Cool Grass-like Mantid, Vince!
Linda said…
I taught 7th grade Life Science for many years. I had a large plexiglass cage and I would raise fruit flies and Chinese Mantids in the fall. The students would catch Mantids for me. We would put a female and multiple males in the cage. She would mate multiple times with usually only the males' wings and legs on the cage floor in the morning. The female would lay eggs in October and/or November. In the indoor cage, she would die usually in early December. In December or January, the eggs would hatch with hundreds of babies. The baby mantids would eat the fruit flies, each other and anything else in the cage. In the end (April/May) there would be a couple of mantids left that we would release outside.

I had a student catch and bring a couple of fence lizards from southern Ohio.
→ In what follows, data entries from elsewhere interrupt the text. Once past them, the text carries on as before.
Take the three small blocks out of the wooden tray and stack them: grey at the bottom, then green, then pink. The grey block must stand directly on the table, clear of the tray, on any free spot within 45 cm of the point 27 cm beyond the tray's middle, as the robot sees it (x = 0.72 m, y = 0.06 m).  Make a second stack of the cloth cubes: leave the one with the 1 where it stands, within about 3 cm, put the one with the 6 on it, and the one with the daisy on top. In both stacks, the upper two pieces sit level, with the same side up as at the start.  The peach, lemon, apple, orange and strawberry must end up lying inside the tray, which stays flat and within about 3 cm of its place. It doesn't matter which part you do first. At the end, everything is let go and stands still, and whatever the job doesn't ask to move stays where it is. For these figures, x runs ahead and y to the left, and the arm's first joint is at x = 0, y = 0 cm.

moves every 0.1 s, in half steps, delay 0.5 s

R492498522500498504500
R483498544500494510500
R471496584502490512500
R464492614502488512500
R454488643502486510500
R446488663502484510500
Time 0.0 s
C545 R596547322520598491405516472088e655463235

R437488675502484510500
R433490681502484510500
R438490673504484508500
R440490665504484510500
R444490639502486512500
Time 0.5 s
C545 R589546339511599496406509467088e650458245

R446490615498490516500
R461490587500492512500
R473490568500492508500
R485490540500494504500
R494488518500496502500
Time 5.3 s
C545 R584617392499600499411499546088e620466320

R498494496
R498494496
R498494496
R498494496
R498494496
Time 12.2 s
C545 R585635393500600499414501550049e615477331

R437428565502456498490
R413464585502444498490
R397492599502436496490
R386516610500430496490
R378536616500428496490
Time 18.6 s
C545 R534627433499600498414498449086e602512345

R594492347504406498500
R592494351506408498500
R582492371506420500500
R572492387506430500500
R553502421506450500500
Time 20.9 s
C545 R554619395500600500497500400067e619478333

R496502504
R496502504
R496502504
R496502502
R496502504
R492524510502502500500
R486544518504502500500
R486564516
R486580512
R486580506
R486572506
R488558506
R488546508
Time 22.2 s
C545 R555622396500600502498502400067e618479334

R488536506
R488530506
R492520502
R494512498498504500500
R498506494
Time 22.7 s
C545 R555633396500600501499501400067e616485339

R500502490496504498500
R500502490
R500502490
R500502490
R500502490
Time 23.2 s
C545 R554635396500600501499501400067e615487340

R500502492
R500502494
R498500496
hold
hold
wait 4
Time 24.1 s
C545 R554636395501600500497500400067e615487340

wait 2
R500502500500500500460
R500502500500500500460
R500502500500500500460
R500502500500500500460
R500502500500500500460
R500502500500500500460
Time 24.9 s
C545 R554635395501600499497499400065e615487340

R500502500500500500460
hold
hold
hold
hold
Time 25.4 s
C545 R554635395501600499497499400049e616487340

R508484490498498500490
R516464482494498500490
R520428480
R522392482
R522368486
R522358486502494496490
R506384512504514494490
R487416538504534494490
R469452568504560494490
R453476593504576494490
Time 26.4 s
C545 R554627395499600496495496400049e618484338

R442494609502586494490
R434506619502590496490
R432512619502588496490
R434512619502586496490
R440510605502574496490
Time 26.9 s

The only cage I had set up was the mantids large cage so I put the lizards in that cage until I had a planning period at the end of the day. I was teaching and one of my students sort of freaked out. I ran to the cage and the female mantid was eating the lizard's head so I covered the cage and just let her eat all she wanted out of the sight of the students. 8th period, I got the other lizard out of the cage plus the remains of the deceased headless lizard. Chinese Mantids really got my respect.
Jim McCormac said…
That's a very cool story, Linda! Major turnabout is fair play situation, with the Alpha insect eating the insect-eating reptile!
Randy Kreager said…
Did you ever see what happens when a human receives a bite from one of these? When I was a boy, our neighbor lady was bitten on the hand and her hand swelled up like a catcher's mitt! It was red, hot, and huge!!
Jim McCormac said…
Hmmm... thanks for the warning, Randy - guess we'll have to be a bit more careful with these beasts!
mangoverde said…
This one was interested in my camera last summer.

Bill Hull
Jim McCormac said…
Very nice vid, Bill, and that's probably about the last sight a mantid's victim sees.